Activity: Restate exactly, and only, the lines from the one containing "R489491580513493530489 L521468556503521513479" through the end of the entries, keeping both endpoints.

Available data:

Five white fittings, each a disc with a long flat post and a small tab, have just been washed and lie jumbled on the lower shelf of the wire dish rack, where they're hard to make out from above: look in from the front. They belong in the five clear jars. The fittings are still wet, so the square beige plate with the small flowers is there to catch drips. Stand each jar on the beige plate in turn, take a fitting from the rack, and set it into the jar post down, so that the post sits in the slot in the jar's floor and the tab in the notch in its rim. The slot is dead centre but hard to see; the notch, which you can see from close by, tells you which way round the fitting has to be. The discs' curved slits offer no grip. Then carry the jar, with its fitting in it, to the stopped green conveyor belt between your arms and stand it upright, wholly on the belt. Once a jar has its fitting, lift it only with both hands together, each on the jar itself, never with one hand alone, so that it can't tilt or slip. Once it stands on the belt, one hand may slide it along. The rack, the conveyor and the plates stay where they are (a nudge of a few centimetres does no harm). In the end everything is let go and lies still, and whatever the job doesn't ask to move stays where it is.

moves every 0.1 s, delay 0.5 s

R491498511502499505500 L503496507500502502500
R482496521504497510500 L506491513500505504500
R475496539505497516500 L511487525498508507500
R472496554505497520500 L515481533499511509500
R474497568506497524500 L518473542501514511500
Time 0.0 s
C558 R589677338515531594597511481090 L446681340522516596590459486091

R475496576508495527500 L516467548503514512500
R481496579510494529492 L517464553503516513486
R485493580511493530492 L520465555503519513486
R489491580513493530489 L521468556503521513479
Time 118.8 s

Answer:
R489491580513493530489 L521468556503521513479
Time 118.8 s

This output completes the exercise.